Ratley also mentioned that I should not forget the guy with the big feet.  I guess he means you, Neil, and the answer is yes, there is a special subset of memory commonly called "skill memory."  While it might seem like a type of "reference memory" (that is memory of rules, skills, techniques, etc.) in fact it is not stored or processed through the same parts of the brain as other types of memory. 

To further explain, I present the case of H.M.  Back in the 50's, the patient known only by his initials, H.M., had epilepsy.  It could not be controlled by the drugs of the time, but the brain area in which it originated could be located by electroencephalogram, EEG, the recording of brain electrical activity from the surface of the head.  So the surgeon performed brain surgery and removed the critical area, the inside surface of the temporal lobe on both halves of the brain.  In that region lies the hippocampus - essential to making and storing *new* memory.  Like the man in the movie "Memento," H.M. was no longer able to store new memories, although he could easily recall memories from before his surgery.  For instance, he would read a newspaper, put it down, pick it up 15 minutes later and read it again, never remembering that he had already read it.  Yet, when given a game of skill (Towers of Hanoi - look it up, it's a fascinating game), he continually got better, until he could solve the puzzle perfectly every time.  When asked, he would tell the doctors that he had never seen it before, and would be surprised at his own skill.

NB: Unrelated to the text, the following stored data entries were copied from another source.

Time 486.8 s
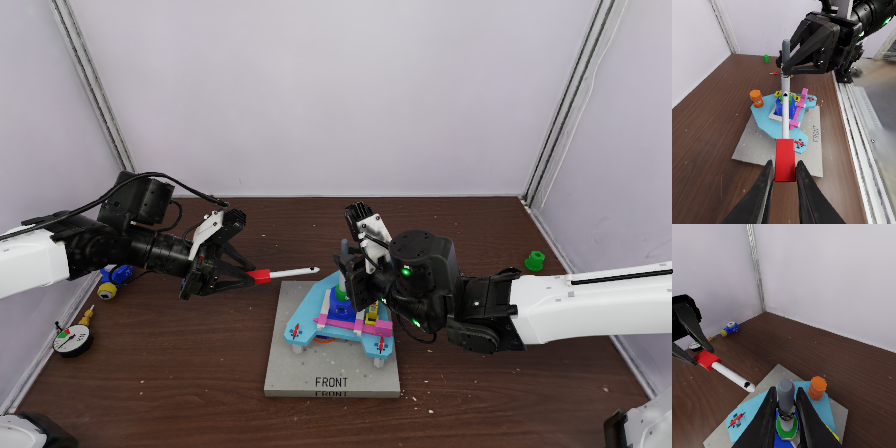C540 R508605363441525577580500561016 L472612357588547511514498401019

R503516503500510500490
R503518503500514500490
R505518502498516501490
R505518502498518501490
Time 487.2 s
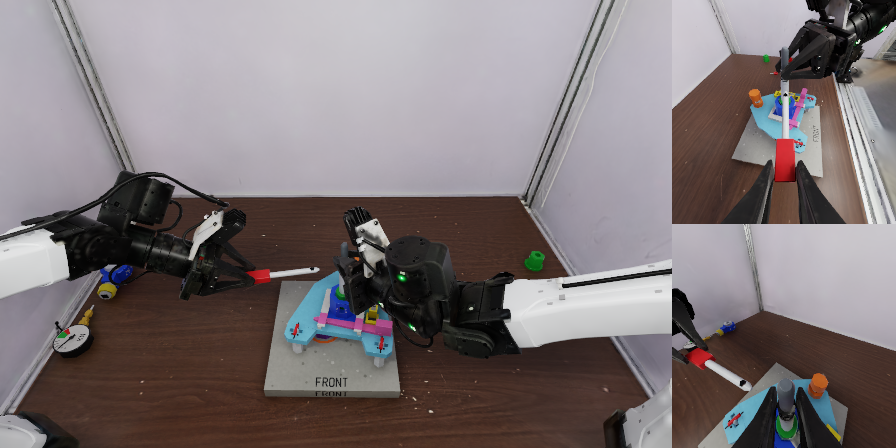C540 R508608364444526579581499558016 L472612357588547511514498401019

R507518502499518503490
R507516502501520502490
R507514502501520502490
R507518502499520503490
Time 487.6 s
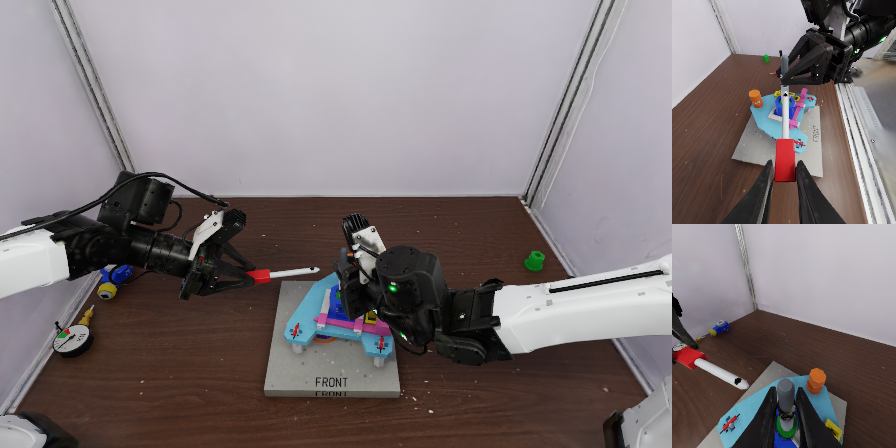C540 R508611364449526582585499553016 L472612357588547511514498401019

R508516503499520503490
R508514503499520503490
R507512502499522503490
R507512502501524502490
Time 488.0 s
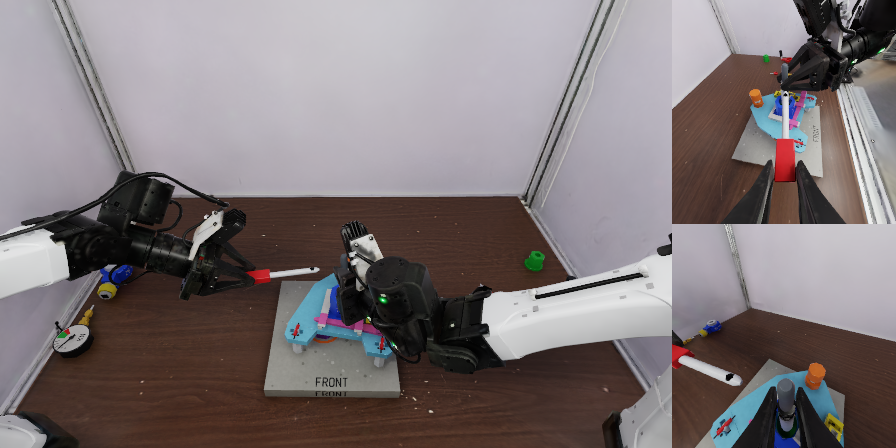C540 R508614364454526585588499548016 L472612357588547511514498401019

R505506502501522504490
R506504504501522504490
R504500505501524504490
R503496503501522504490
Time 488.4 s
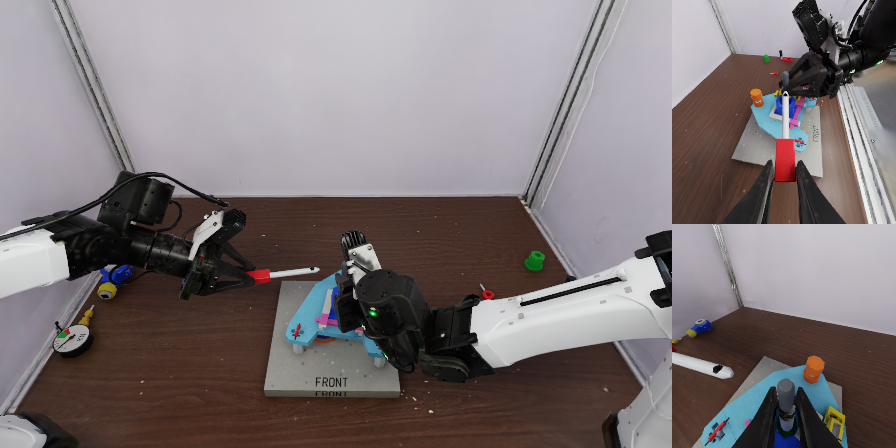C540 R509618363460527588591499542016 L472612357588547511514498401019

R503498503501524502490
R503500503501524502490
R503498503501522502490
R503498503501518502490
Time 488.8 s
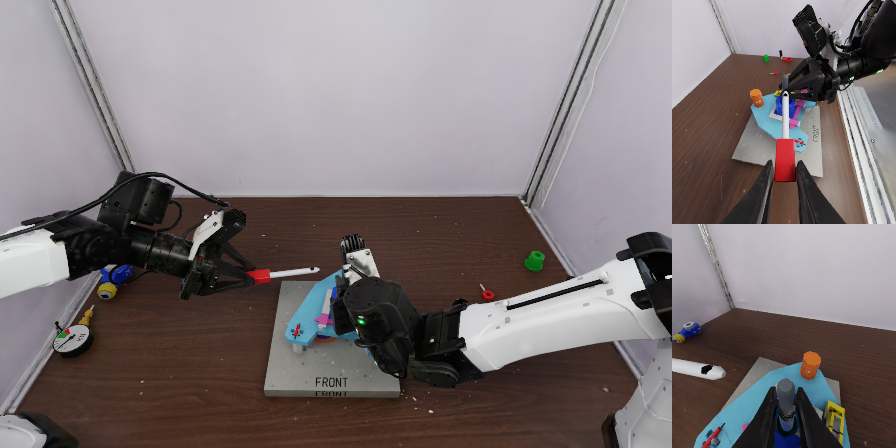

Neuroscientists now know that phsyical skills are processed through the cerebellum, caudate and putamen (and other subcortical structures) and do not require the *conscious* memory regions of the brain.  Pretty neat stuff!   So yes, there is "muscle memory" and it is every bit as automatic and mysterious as it seems.

So for now, keep those questions com....

(SQUEAK!!!!)

... No, Ratface, watch where you put your... ... tail.

...too late.  I guess Ratley and I need to get back to the lab before Nestor makes an Rat's Nest out of everything.